2016-09-03 02:45:47,909 INFO [main] org.apache.nifi.bootstrap.Command Working Directory: /opt/nifi-1.0.0
2016-09-03 02:45:47,909 INFO [main] org.apache.nifi.bootstrap.Command Command: /usr/lib/jvm/java/bin/java -classpath /opt/nifi-1.0.0/./conf:/opt/nifi-1.0.0/./lib/jul-to-slf4j-1.7.12.jar:/opt/nifi-1.0.0/./lib/nifi-documentation-1.0.0.jar:/opt/nifi-1.0.0/./lib/logback-core-1.1.3.jar:/opt/nifi-1.0.0/./lib/nifi-runtime-1.0.0.jar:/opt/nifi-1.0.0/./lib/slf4j-api-1.7.12.jar:/opt/nifi-1.0.0/./lib/nifi-properties-loader-1.0.0.jar:/opt/nifi-1.0.0/./lib/jcl-over-slf4j-1.7.12.jar:/opt/nifi-1.0.0/./lib/log4j-over-slf4j-1.7.12.jar:/opt/nifi-1.0.0/./lib/bcprov-jdk15on-1.54.jar:/opt/nifi-1.0.0/./lib/nifi-framework-api-1.0.0.jar:/opt/nifi-1.0.0/./lib/nifi-nar-utils-1.0.0.jar:/opt/nifi-1.0.0/./lib/nifi-properties-1.0.0.jar:/opt/nifi-1.0.0/./lib/nifi-api-1.0.0.jar:/opt/nifi-1.0.0/./lib/commons-lang3-3.4.jar:/opt/nifi-1.0.0/./lib/logback-classic-1.1.3.jar -Dorg.apache.jasper.compiler.disablejsr199=true -Xmx512m -Xms512m -Dsun.net.http.allowRestrictedHeaders=true -Djava.net.preferIPv4Stack=true -Djava.awt.headless=true -XX:+UseG1GC -Djava.protocol.handler.pkgs=sun.net.www.protocol -Dnifi.properties.file.path=/opt/nifi-1.0.0/./conf/nifi.properties -Dnifi.bootstrap.listen.port=43343 -Dapp=NiFi -Dorg.apache.nifi.bootstrap.config.log.dir=/opt/nifi-1.0.0/logs org.apache.nifi.NiFi
Access NiFi Web UI
Note: It will take a couple of minutes for NiFi to start up.
The NiFi web UI should be available via http://sandbox.hortonworks.com:9090/nifi. You should see the default canvas:
Add Processors
You add processors to NiFi by dragging the Processor icon from the left icon bar to the canvas. This screenshot shows the Processor icon:
Once you drag the icon to the canvas, you will see the Add Processor dialog box. This screenshot shows the dialog box:
Add GetTwitter Processor
Drag the Processor icon to the canvas. In the Add Processor dialog, enter "twitter" in the Filter box. This will filter the list of processors to show you matching processor names. You should see something similar to this:
Select the GetTwitter processor and click the ADD button. This will add the processor to the canvas. Your canvas should look similar to this:
Configure GetTwitter Processor
Right click on the GetTwitter processor to display the context menu. It should look similar to this:
Click the Configure menu option. This will display the Configure Processor dialog box. It should look similar to this:
Click the Properties tab. You should set the following settings:
Twitter Endpoint -> Set to Filter Endpoint
Consumer Key -> From twitter app
Consumer Secret -> From twitter app
Access Token -> From twitter app
Access Token Secret -> From twitter app
Terms to Filter on -> Set to "nifi,hadoop,hortonworks,elasticsearch"
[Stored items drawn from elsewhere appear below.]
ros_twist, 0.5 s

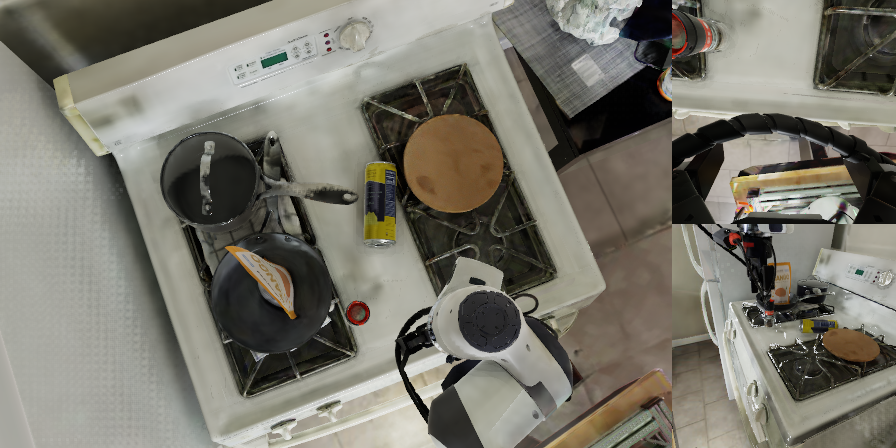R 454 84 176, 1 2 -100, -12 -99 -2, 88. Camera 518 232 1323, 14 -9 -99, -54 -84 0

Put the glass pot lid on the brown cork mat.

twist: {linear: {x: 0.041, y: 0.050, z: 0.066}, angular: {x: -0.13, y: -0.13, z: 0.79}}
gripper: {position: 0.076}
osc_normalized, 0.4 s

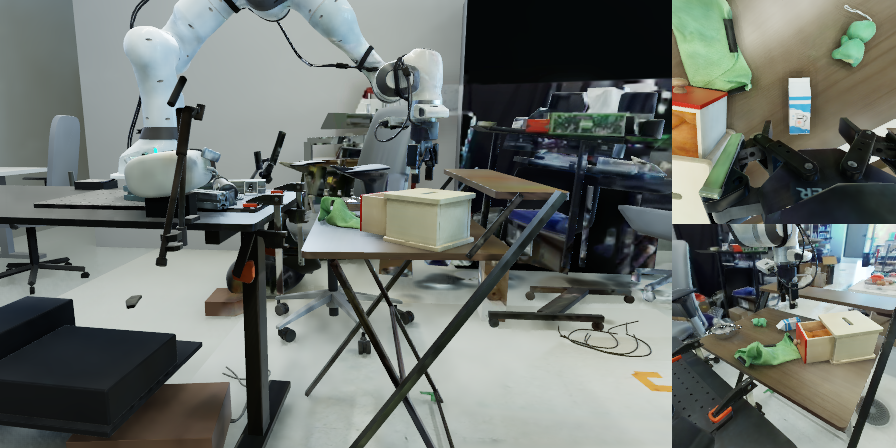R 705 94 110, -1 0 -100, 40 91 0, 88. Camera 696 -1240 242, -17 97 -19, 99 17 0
Once the settings are correct, click the APPLY button.
Add PutElasticsearch Processor
Drag the Processor icon to the canvas. In the Add Processor dialog, enter "elastic" in the Filter box. This will filter the list of processors to show you matching processor names. You should see something similar to this:
Select the PutElasticsearch processor and click the ADD button. This will add the processor to the canvas. Your canvas should look similar to this:
Configure PutElasticsearch Processor
Right click on the PutElasticsearch processor to display the context menu. It should look similar to this:
Click the Configure menu option. This will display the Configure Processor dialog box. It should look similar to this:
Under Auto Terminate Relationships, check the success box. The failure and retry boxes should not be checked and will be handled via connection later.
Now click the Properties tab. You should see something similar to this:
Set the following settings:
Cluster Name -> Set to elasticsearch (this should match the cluster name in the elasticsearch.yml configuration file)
ElasticSearch Hosts -> Set to sandbox.hortonworks.com:9300 (note the port is 9300, not 9200)
Identifier Attribute -> Set to uuid (this uses a unique id generated by Elasticsearch)
Index -> Set this to twitter (this can be any index name you want, but need to know it for Zeppelin queries)
Type -> Set this to default (we are not using types, so can be any type name you want)
All other settings left at defaults
Once the settings are correct, click the APPLY button.
Connect Processors
Now we need to create a connector between our processors. Hover over the GetTwitter processor. You should see a dark circle with a white arrow in the middle. Drag this icon down over top of the PutElasticearch processor. The Create Connection dialog should open. It should look similar to this:
You can click the ADD button, as you don' t need to make any changes.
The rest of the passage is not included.